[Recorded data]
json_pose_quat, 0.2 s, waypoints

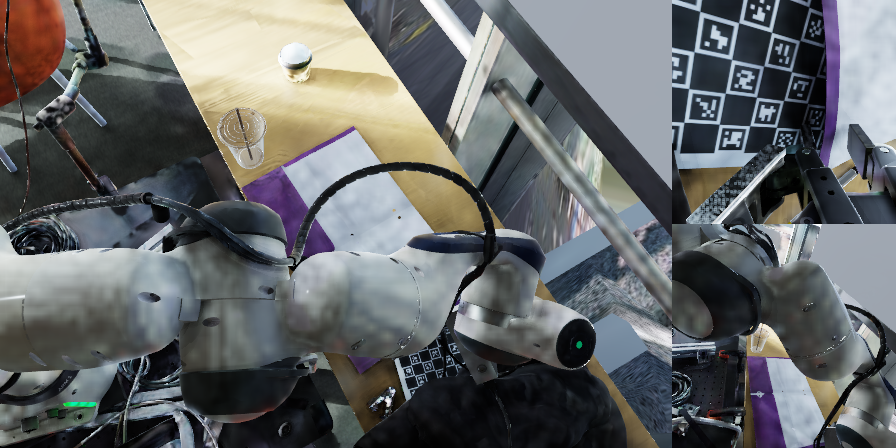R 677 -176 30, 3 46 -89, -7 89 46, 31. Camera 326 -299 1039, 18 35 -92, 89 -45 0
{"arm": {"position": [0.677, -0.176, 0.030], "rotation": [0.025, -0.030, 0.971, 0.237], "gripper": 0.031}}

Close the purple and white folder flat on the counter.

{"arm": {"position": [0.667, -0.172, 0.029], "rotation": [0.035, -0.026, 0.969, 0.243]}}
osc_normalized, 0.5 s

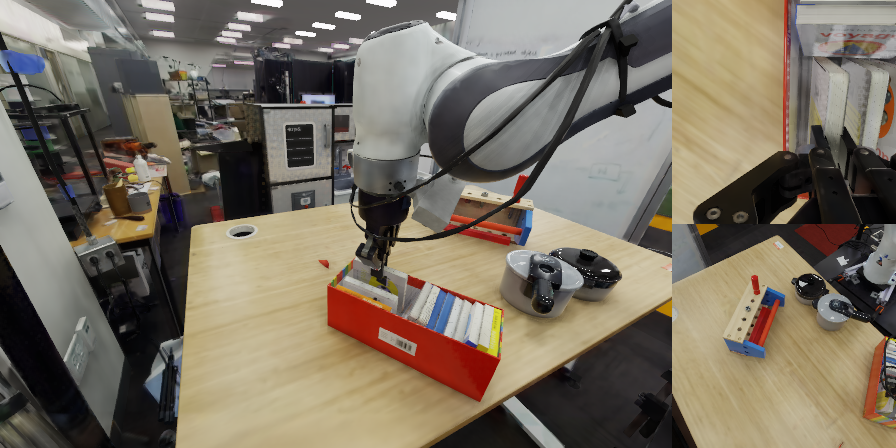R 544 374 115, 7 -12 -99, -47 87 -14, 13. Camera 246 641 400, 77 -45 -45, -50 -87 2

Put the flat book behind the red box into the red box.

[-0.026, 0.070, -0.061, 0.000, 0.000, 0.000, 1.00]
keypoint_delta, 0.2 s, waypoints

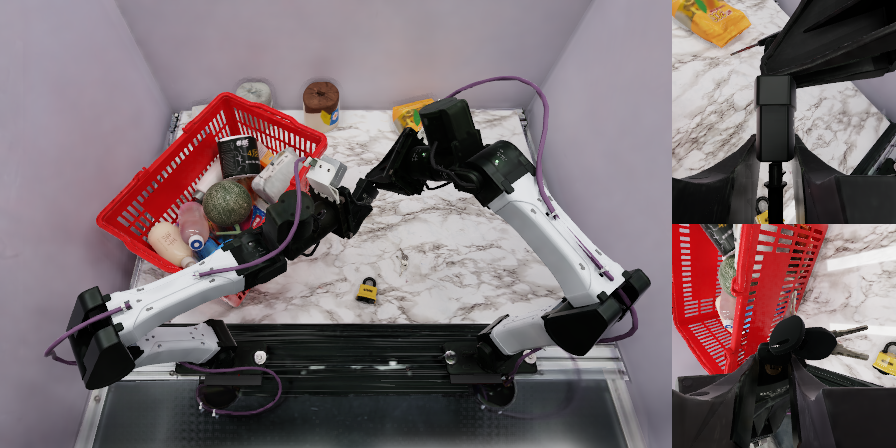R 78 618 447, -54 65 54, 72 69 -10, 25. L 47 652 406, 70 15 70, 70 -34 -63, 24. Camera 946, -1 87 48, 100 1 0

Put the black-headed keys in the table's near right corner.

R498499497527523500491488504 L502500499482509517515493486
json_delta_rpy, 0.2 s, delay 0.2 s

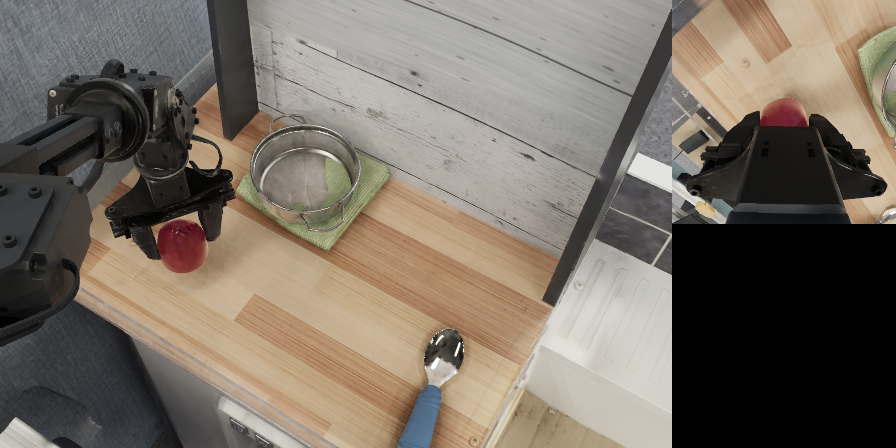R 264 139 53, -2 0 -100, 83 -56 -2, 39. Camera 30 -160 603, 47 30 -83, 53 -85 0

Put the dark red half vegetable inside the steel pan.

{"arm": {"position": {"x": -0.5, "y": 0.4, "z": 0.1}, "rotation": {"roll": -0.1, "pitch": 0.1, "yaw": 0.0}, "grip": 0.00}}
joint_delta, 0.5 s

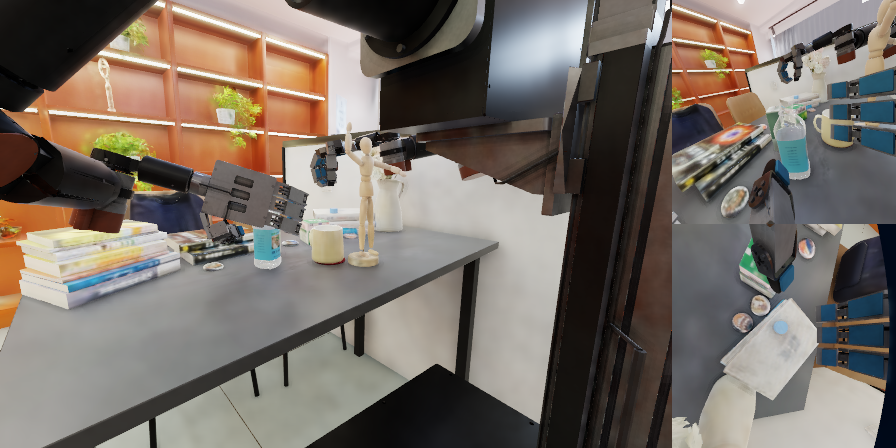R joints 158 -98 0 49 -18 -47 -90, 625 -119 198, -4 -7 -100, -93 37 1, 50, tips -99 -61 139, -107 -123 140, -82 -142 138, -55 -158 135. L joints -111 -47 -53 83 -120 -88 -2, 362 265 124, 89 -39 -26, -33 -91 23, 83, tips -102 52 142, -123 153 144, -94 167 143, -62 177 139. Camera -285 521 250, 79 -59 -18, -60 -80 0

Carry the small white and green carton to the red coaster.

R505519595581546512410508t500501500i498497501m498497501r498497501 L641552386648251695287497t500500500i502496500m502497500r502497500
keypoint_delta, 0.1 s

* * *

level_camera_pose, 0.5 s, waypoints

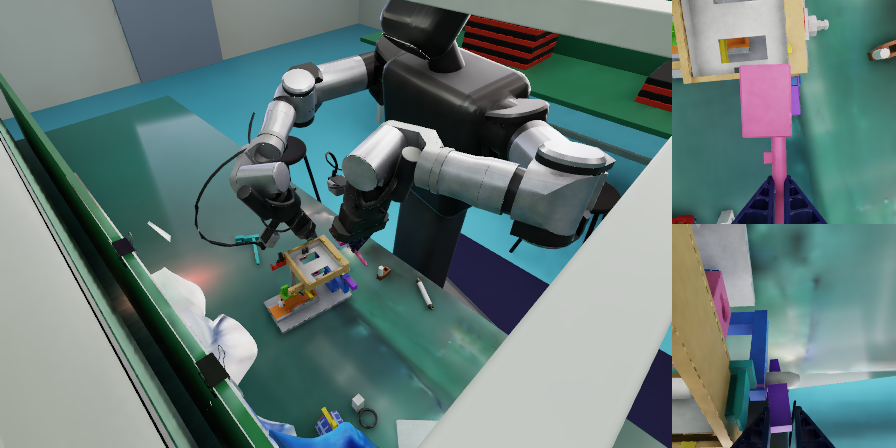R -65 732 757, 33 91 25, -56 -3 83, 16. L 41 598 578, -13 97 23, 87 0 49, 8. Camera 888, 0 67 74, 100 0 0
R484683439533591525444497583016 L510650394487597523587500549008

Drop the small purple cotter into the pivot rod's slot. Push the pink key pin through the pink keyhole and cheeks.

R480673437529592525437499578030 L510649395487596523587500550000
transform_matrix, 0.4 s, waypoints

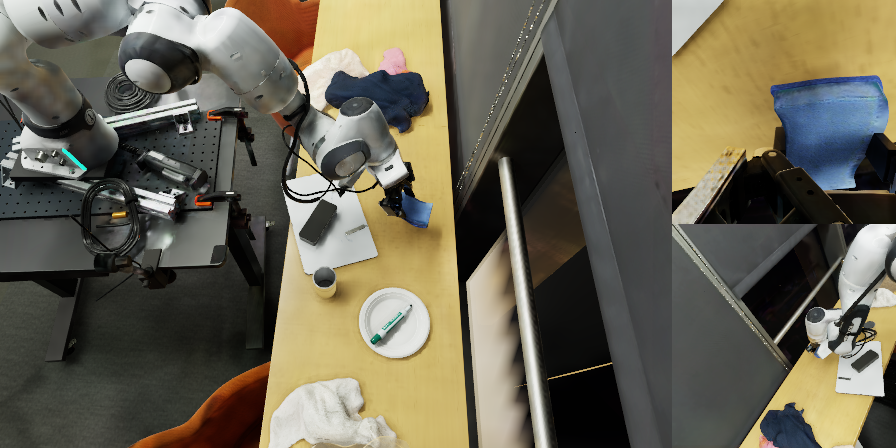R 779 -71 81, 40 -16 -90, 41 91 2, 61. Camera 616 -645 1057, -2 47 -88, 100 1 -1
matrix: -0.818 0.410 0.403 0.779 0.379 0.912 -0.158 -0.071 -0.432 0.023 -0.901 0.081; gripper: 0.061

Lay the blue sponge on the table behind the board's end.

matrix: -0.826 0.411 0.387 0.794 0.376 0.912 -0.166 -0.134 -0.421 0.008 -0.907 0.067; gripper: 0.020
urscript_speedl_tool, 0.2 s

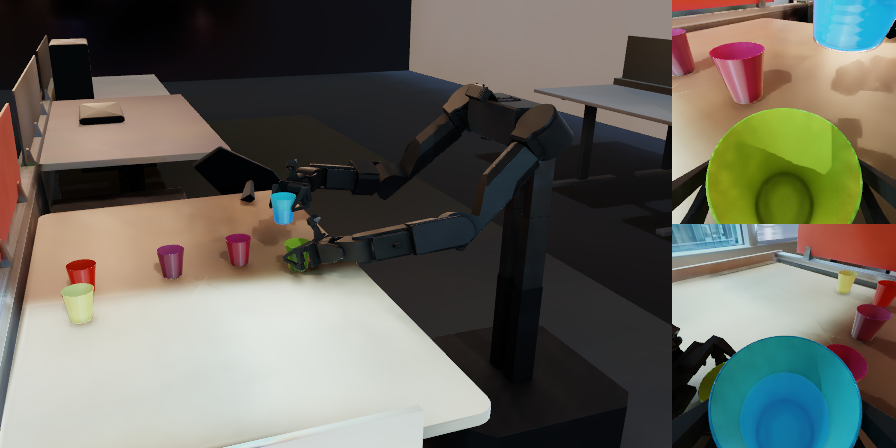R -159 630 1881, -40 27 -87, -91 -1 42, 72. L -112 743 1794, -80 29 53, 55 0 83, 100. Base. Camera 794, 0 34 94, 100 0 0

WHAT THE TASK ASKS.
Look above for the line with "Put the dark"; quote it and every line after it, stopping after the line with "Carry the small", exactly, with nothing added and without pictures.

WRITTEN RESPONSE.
Put the dark red half vegetable inside the steel pan.

{"arm": {"position": {"x": -0.5, "y": 0.4, "z": 0.1}, "rotation": {"roll": -0.1, "pitch": 0.1, "yaw": 0.0}, "grip": 0.00}}
joint_delta, 0.5 s

R joints 158 -98 0 49 -18 -47 -90, 625 -119 198, -4 -7 -100, -93 37 1, 50, tips -99 -61 139, -107 -123 140, -82 -142 138, -55 -158 135. L joints -111 -47 -53 83 -120 -88 -2, 362 265 124, 89 -39 -26, -33 -91 23, 83, tips -102 52 142, -123 153 144, -94 167 143, -62 177 139. Camera -285 521 250, 79 -59 -18, -60 -80 0

Carry the small white and green carton to the red coaster.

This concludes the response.